Photography continues to grow in the second half of the twentieth century with the development of infra-red, ultraviolet, thermal, laser, electronic, and electromagnetic photographies, though these are often used in sophisticated technological applications. In the 1990s, the consumer photography market saw rapid, if not revolutionary, changes from traditional 35mm photography. In 1996, the Advanced Photo System (APS) was introduced. Developed jointly by Kodak and Fuji, two of the largest photography companies in the world, APS features smaller cameras and smaller 24 mm film. Though smaller, the film is more sophisticated, containing a magnetic strip which registers data about the conditions under which the photo was shot. This information is used in processing to correct exposure as necessary. APS cameras also allow three different sized pictures to be shot on the small role of film, from standard prints up to panoramic shots. APS has several drawbacks, however, including the system's incompatibility with 35mm cameras (which means the purchase of a new camera) and the lack of black and white film. However, the APS film itself might be part of the future of 35mm. APS film is made of a polyethylene napthalate base, which is thinner, stronger and hardier than the cellulose triacetate base used in 35mm. Some authorities predict that the base will eventually be used in 35mm film. Whether APS will replace 35mm altogether has yet to be determined.

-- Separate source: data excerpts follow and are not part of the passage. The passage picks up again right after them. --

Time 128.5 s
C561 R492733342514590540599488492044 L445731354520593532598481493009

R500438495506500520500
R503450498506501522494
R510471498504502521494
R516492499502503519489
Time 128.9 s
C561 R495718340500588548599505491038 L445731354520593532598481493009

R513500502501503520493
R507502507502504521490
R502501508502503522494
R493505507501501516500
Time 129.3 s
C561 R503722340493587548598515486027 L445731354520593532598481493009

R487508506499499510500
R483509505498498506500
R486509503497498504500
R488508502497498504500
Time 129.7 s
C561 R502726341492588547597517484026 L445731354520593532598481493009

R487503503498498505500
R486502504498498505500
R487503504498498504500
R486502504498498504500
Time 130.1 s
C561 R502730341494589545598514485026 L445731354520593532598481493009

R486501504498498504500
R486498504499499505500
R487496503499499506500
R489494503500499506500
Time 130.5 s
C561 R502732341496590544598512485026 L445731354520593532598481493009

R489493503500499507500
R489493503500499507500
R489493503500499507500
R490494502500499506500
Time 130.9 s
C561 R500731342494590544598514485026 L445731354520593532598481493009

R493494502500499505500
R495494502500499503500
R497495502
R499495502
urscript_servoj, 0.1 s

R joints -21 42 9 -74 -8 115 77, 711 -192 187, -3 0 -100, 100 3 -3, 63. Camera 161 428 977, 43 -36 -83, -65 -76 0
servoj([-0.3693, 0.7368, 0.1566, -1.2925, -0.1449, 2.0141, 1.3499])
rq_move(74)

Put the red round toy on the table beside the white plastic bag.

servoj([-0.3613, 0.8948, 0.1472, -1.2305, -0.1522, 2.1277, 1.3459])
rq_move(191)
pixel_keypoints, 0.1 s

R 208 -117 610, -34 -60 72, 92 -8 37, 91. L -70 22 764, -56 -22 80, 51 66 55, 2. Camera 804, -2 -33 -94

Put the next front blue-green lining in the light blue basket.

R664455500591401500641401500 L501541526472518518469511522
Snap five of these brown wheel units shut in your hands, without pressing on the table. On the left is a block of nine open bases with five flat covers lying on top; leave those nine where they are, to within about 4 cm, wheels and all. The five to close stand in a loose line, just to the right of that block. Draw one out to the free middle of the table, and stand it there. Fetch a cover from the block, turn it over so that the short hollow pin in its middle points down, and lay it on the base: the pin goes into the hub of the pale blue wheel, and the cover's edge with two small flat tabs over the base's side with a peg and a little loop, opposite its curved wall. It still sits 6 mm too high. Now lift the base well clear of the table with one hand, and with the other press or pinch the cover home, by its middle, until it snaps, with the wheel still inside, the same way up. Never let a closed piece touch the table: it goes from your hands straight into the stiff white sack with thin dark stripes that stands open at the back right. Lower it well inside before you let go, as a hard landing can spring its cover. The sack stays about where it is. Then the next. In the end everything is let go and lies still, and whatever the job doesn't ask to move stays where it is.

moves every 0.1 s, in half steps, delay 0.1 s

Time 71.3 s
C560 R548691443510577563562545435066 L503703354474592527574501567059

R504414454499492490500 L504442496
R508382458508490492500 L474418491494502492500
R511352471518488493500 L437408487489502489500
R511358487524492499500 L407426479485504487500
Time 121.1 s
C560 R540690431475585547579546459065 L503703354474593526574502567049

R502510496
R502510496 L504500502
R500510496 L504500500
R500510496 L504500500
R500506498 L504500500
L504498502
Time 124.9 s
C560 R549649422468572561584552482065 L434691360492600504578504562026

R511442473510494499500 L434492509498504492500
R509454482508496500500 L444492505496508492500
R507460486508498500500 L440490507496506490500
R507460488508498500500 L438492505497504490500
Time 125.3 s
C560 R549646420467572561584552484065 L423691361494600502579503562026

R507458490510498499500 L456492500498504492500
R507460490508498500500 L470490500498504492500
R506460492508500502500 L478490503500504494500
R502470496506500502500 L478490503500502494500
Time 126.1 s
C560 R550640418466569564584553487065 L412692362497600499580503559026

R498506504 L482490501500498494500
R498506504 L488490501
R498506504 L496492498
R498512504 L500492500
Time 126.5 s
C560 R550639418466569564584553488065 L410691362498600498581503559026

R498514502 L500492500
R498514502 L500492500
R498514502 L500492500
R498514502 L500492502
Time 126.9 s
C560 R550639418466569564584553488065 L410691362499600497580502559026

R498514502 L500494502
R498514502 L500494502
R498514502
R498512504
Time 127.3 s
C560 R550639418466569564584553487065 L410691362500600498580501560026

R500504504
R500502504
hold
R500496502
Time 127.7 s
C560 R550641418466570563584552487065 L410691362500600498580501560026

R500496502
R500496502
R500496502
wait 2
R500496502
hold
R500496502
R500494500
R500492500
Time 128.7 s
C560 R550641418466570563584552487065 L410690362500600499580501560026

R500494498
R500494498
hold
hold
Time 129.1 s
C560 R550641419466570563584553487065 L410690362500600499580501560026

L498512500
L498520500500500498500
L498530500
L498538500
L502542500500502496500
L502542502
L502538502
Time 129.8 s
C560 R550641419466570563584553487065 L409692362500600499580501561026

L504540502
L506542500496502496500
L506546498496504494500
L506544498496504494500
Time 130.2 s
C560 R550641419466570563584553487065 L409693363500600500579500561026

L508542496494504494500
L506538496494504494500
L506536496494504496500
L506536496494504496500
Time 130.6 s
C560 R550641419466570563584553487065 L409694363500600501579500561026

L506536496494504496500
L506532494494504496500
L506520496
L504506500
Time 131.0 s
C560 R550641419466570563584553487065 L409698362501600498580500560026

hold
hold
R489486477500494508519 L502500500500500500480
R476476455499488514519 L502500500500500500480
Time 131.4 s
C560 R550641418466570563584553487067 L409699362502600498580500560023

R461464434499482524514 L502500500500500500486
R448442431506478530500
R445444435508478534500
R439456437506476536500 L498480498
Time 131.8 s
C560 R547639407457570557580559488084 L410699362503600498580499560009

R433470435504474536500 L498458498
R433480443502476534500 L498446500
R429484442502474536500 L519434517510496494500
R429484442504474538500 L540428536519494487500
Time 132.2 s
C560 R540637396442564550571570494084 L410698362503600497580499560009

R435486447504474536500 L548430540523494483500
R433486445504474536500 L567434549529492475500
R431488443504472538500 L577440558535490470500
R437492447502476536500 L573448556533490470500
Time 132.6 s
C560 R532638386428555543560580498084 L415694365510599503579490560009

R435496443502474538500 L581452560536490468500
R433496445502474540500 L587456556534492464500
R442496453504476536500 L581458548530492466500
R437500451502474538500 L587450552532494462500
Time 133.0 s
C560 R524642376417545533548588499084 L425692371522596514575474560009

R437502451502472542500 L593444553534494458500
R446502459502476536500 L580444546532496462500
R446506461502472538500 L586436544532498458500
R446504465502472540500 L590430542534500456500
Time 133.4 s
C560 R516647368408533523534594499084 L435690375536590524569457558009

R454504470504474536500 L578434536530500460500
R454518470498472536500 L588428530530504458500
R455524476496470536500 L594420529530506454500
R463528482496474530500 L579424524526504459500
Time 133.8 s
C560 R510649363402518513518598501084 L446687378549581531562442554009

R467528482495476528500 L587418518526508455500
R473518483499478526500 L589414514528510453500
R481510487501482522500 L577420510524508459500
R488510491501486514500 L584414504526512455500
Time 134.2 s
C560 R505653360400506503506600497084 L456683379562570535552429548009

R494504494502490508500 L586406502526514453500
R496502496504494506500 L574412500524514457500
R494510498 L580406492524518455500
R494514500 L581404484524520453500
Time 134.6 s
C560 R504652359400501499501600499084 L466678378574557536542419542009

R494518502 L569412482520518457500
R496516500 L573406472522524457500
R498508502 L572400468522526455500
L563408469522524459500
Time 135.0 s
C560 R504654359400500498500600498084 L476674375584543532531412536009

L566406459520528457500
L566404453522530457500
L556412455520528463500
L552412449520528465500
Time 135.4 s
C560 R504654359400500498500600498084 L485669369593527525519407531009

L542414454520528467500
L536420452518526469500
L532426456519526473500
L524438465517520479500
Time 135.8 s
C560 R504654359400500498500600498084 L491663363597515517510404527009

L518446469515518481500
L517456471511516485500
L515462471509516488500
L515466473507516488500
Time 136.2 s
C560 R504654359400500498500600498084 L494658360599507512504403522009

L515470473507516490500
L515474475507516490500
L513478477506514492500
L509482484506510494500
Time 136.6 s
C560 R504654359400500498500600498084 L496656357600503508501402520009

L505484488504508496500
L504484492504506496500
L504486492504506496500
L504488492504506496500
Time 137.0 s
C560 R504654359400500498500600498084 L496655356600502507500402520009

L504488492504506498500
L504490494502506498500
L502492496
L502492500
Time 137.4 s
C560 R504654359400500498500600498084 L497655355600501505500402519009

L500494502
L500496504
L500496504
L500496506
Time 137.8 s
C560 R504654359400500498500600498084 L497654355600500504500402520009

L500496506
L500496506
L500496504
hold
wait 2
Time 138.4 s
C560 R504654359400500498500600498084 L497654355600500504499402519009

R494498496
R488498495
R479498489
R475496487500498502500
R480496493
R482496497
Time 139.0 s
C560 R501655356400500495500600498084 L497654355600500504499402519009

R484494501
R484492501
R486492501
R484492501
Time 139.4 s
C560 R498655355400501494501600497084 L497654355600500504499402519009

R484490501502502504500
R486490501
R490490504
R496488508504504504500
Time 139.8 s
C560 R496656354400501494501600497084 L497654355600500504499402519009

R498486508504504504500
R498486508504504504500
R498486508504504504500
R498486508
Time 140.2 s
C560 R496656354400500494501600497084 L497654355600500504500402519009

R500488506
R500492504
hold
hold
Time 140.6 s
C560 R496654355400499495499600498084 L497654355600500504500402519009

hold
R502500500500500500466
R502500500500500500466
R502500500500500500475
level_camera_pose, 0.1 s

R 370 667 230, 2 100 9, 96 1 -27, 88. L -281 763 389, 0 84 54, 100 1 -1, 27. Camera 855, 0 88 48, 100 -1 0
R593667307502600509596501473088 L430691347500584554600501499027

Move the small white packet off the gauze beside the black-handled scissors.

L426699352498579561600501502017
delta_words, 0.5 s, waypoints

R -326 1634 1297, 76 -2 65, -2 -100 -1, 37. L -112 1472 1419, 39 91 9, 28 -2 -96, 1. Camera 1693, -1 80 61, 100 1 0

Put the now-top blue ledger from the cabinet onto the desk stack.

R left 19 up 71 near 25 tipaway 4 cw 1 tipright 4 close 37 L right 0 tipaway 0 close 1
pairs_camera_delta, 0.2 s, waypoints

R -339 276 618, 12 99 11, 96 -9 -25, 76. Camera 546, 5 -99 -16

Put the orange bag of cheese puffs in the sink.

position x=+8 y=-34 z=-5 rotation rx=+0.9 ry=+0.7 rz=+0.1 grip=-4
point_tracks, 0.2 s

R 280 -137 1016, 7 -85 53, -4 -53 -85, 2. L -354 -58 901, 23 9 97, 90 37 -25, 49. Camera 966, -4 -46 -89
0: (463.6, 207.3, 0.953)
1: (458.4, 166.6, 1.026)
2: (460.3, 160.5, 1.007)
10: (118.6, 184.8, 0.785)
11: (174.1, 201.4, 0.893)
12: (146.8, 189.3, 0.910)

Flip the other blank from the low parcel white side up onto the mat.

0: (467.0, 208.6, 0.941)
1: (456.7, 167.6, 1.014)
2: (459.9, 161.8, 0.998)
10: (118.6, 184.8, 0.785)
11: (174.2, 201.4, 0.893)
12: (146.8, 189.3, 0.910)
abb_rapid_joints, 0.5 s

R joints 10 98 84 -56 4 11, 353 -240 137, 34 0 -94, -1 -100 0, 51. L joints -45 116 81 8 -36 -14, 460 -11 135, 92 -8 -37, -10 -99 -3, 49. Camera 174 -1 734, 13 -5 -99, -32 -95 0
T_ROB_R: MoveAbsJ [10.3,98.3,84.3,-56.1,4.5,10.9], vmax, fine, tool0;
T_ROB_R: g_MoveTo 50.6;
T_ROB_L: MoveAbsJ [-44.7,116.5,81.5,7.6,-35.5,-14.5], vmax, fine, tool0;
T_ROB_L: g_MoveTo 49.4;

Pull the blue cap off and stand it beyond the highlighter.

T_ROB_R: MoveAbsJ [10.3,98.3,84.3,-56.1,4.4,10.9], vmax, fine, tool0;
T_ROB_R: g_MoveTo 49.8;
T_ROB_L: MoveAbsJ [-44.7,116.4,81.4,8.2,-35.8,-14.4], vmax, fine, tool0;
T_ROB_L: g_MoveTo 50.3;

There are two non-film-based technologies that threaten traditional photography. In the early 1990s, the still video camera was introduced. It combines camcorder and camera, using a floppy disk or an attached computer instead of videotape to record images. The information is stored in analog form. Still video cameras do not produce sharp pictures, no better than a camcorder, but because the images are stored electronically, they can be viewed immediately on a computer screen. There is no photoprocessing involved. Still video cameras have not caught on, though by 1997, digital still video cameras were available that produced sharper images and had more memory available on disk. What might replace film photography all together is digital cameras. Available on the consumer market as earlier as 1994, digital cameras take pictures electronically and store them as computer files, to be edited with computer software such as Adobe's PhotoShop. No photoprocessing is involved. Though the images produced by digital cameras are sharper than still-video cameras, they do not yet match 35mm pictures. As digital cameras improve, they look to be the future of photography in the 21st century.